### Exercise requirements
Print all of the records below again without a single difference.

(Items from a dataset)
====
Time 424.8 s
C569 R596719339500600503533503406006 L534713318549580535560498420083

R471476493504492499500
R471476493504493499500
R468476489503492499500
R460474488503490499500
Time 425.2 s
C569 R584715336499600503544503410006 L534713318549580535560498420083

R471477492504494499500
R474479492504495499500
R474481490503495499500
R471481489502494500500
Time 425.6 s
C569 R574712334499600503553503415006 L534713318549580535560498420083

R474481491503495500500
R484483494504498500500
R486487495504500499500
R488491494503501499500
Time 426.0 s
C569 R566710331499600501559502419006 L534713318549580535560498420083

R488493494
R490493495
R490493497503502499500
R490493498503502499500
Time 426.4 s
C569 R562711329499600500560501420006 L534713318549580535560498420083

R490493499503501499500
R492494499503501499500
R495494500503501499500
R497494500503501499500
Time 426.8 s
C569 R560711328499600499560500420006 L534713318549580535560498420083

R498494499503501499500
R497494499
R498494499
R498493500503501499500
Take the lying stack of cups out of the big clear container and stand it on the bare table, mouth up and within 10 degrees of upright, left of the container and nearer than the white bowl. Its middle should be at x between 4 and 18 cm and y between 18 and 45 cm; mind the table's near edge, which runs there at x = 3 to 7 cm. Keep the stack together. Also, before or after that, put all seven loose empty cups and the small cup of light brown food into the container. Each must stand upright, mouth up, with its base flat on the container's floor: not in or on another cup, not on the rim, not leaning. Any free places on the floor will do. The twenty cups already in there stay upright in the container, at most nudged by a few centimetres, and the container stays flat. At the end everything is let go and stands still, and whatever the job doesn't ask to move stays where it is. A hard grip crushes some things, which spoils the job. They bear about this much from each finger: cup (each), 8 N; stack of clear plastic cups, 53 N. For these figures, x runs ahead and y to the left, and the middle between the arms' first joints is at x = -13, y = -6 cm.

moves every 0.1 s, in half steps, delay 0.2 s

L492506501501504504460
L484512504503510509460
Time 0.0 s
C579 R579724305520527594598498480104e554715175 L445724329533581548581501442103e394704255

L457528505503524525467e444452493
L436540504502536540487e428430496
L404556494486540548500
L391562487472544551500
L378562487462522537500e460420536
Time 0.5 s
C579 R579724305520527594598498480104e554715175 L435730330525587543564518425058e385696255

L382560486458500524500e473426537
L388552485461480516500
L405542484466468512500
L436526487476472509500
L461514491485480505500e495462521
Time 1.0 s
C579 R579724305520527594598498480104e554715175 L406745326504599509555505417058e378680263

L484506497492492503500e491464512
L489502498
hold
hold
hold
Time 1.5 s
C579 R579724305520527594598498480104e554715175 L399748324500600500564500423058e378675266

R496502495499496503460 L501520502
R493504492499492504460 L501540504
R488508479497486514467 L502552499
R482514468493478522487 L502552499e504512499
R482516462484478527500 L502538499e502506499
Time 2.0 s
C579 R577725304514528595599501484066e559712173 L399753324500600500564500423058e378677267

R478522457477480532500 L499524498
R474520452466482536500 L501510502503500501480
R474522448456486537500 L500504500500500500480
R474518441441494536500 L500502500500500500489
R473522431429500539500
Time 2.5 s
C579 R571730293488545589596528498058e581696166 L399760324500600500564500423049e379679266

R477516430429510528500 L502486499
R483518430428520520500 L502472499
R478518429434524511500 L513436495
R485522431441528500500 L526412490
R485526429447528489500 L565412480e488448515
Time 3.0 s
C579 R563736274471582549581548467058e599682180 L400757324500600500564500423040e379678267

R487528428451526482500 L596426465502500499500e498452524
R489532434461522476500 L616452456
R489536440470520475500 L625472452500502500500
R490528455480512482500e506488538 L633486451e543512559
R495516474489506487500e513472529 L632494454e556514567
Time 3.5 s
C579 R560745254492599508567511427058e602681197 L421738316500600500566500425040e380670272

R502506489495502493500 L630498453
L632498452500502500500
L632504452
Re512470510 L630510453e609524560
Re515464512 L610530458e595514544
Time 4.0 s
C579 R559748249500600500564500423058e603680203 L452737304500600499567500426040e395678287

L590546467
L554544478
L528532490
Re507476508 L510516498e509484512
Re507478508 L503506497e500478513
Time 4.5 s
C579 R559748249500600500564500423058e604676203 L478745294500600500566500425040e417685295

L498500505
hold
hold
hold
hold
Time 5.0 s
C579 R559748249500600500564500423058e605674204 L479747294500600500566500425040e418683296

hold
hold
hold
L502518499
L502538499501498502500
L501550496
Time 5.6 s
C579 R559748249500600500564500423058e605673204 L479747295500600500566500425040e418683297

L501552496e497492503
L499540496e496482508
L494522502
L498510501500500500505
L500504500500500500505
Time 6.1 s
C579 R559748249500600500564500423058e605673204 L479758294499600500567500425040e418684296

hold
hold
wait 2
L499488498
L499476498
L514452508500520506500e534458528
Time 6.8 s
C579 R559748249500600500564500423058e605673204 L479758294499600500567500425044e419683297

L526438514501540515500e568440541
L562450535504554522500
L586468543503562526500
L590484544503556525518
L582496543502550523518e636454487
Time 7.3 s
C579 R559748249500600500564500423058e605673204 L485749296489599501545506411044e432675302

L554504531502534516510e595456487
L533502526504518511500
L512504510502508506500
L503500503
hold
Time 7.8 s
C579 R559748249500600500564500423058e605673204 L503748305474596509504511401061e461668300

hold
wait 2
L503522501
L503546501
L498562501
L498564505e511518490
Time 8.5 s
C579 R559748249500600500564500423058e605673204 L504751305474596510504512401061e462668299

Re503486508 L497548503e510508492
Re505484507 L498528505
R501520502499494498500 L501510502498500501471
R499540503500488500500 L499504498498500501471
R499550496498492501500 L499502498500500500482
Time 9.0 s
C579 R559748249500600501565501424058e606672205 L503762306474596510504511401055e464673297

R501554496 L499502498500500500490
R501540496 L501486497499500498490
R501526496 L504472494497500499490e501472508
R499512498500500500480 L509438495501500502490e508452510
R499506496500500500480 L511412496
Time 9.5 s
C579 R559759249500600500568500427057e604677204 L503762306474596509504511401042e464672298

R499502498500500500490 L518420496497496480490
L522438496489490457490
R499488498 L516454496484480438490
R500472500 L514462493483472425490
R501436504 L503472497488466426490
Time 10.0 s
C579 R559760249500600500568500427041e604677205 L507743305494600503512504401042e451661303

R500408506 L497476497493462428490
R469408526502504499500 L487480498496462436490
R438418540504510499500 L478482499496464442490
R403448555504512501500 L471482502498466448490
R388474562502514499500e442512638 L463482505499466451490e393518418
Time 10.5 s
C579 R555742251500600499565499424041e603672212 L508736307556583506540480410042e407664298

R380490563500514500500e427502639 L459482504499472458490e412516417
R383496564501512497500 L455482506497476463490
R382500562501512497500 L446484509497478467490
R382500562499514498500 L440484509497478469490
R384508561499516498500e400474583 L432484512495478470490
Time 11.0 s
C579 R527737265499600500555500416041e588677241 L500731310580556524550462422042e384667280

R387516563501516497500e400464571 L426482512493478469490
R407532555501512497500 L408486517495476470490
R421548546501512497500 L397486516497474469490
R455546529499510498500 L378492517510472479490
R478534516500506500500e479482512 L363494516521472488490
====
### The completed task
Time 424.8 s
C569 R596719339500600503533503406006 L534713318549580535560498420083

R471476493504492499500
R471476493504493499500
R468476489503492499500
R460474488503490499500
Time 425.2 s
C569 R584715336499600503544503410006 L534713318549580535560498420083

R471477492504494499500
R474479492504495499500
R474481490503495499500
R471481489502494500500
Time 425.6 s
C569 R574712334499600503553503415006 L534713318549580535560498420083

R474481491503495500500
R484483494504498500500
R486487495504500499500
R488491494503501499500
Time 426.0 s
C569 R566710331499600501559502419006 L534713318549580535560498420083

R488493494
R490493495
R490493497503502499500
R490493498503502499500
Time 426.4 s
C569 R562711329499600500560501420006 L534713318549580535560498420083

R490493499503501499500
R492494499503501499500
R495494500503501499500
R497494500503501499500
Time 426.8 s
C569 R560711328499600499560500420006 L534713318549580535560498420083

R498494499503501499500
R497494499
R498494499
R498493500503501499500
Take the lying stack of cups out of the big clear container and stand it on the bare table, mouth up and within 10 degrees of upright, left of the container and nearer than the white bowl. Its middle should be at x between 4 and 18 cm and y between 18 and 45 cm; mind the table's near edge, which runs there at x = 3 to 7 cm. Keep the stack together. Also, before or after that, put all seven loose empty cups and the small cup of light brown food into the container. Each must stand upright, mouth up, with its base flat on the container's floor: not in or on another cup, not on the rim, not leaning. Any free places on the floor will do. The twenty cups already in there stay upright in the container, at most nudged by a few centimetres, and the container stays flat. At the end everything is let go and stands still, and whatever the job doesn't ask to move stays where it is. A hard grip crushes some things, which spoils the job. They bear about this much from each finger: cup (each), 8 N; stack of clear plastic cups, 53 N. For these figures, x runs ahead and y to the left, and the middle between the arms' first joints is at x = -13, y = -6 cm.

moves every 0.1 s, in half steps, delay 0.2 s

L492506501501504504460
L484512504503510509460
Time 0.0 s
C579 R579724305520527594598498480104e554715175 L445724329533581548581501442103e394704255

L457528505503524525467e444452493
L436540504502536540487e428430496
L404556494486540548500
L391562487472544551500
L378562487462522537500e460420536
Time 0.5 s
C579 R579724305520527594598498480104e554715175 L435730330525587543564518425058e385696255

L382560486458500524500e473426537
L388552485461480516500
L405542484466468512500
L436526487476472509500
L461514491485480505500e495462521
Time 1.0 s
C579 R579724305520527594598498480104e554715175 L406745326504599509555505417058e378680263

L484506497492492503500e491464512
L489502498
hold
hold
hold
Time 1.5 s
C579 R579724305520527594598498480104e554715175 L399748324500600500564500423058e378675266

R496502495499496503460 L501520502
R493504492499492504460 L501540504
R488508479497486514467 L502552499
R482514468493478522487 L502552499e504512499
R482516462484478527500 L502538499e502506499
Time 2.0 s
C579 R577725304514528595599501484066e559712173 L399753324500600500564500423058e378677267

R478522457477480532500 L499524498
R474520452466482536500 L501510502503500501480
R474522448456486537500 L500504500500500500480
R474518441441494536500 L500502500500500500489
R473522431429500539500
Time 2.5 s
C579 R571730293488545589596528498058e581696166 L399760324500600500564500423049e379679266

R477516430429510528500 L502486499
R483518430428520520500 L502472499
R478518429434524511500 L513436495
R485522431441528500500 L526412490
R485526429447528489500 L565412480e488448515
Time 3.0 s
C579 R563736274471582549581548467058e599682180 L400757324500600500564500423040e379678267

R487528428451526482500 L596426465502500499500e498452524
R489532434461522476500 L616452456
R489536440470520475500 L625472452500502500500
R490528455480512482500e506488538 L633486451e543512559
R495516474489506487500e513472529 L632494454e556514567
Time 3.5 s
C579 R560745254492599508567511427058e602681197 L421738316500600500566500425040e380670272

R502506489495502493500 L630498453
L632498452500502500500
L632504452
Re512470510 L630510453e609524560
Re515464512 L610530458e595514544
Time 4.0 s
C579 R559748249500600500564500423058e603680203 L452737304500600499567500426040e395678287

L590546467
L554544478
L528532490
Re507476508 L510516498e509484512
Re507478508 L503506497e500478513
Time 4.5 s
C579 R559748249500600500564500423058e604676203 L478745294500600500566500425040e417685295

L498500505
hold
hold
hold
hold
Time 5.0 s
C579 R559748249500600500564500423058e605674204 L479747294500600500566500425040e418683296

hold
hold
hold
L502518499
L502538499501498502500
L501550496
Time 5.6 s
C579 R559748249500600500564500423058e605673204 L479747295500600500566500425040e418683297

L501552496e497492503
L499540496e496482508
L494522502
L498510501500500500505
L500504500500500500505
Time 6.1 s
C579 R559748249500600500564500423058e605673204 L479758294499600500567500425040e418684296

hold
hold
wait 2
L499488498
L499476498
L514452508500520506500e534458528
Time 6.8 s
C579 R559748249500600500564500423058e605673204 L479758294499600500567500425044e419683297

L526438514501540515500e568440541
L562450535504554522500
L586468543503562526500
L590484544503556525518
L582496543502550523518e636454487
Time 7.3 s
C579 R559748249500600500564500423058e605673204 L485749296489599501545506411044e432675302

L554504531502534516510e595456487
L533502526504518511500
L512504510502508506500
L503500503
hold
Time 7.8 s
C579 R559748249500600500564500423058e605673204 L503748305474596509504511401061e461668300

hold
wait 2
L503522501
L503546501
L498562501
L498564505e511518490
Time 8.5 s
C579 R559748249500600500564500423058e605673204 L504751305474596510504512401061e462668299

Re503486508 L497548503e510508492
Re505484507 L498528505
R501520502499494498500 L501510502498500501471
R499540503500488500500 L499504498498500501471
R499550496498492501500 L499502498500500500482
Time 9.0 s
C579 R559748249500600501565501424058e606672205 L503762306474596510504511401055e464673297

R501554496 L499502498500500500490
R501540496 L501486497499500498490
R501526496 L504472494497500499490e501472508
R499512498500500500480 L509438495501500502490e508452510
R499506496500500500480 L511412496
Time 9.5 s
C579 R559759249500600500568500427057e604677204 L503762306474596509504511401042e464672298

R499502498500500500490 L518420496497496480490
L522438496489490457490
R499488498 L516454496484480438490
R500472500 L514462493483472425490
R501436504 L503472497488466426490
Time 10.0 s
C579 R559760249500600500568500427041e604677205 L507743305494600503512504401042e451661303

R500408506 L497476497493462428490
R469408526502504499500 L487480498496462436490
R438418540504510499500 L478482499496464442490
R403448555504512501500 L471482502498466448490
R388474562502514499500e442512638 L463482505499466451490e393518418
Time 10.5 s
C579 R555742251500600499565499424041e603672212 L508736307556583506540480410042e407664298

R380490563500514500500e427502639 L459482504499472458490e412516417
R383496564501512497500 L455482506497476463490
R382500562501512497500 L446484509497478467490
R382500562499514498500 L440484509497478469490
R384508561499516498500e400474583 L432484512495478470490
Time 11.0 s
C579 R527737265499600500555500416041e588677241 L500731310580556524550462422042e384667280

R387516563501516497500e400464571 L426482512493478469490
R407532555501512497500 L408486517495476470490
R421548546501512497500 L397486516497474469490
R455546529499510498500 L378492517510472479490
R478534516500506500500e479482512 L363494516521472488490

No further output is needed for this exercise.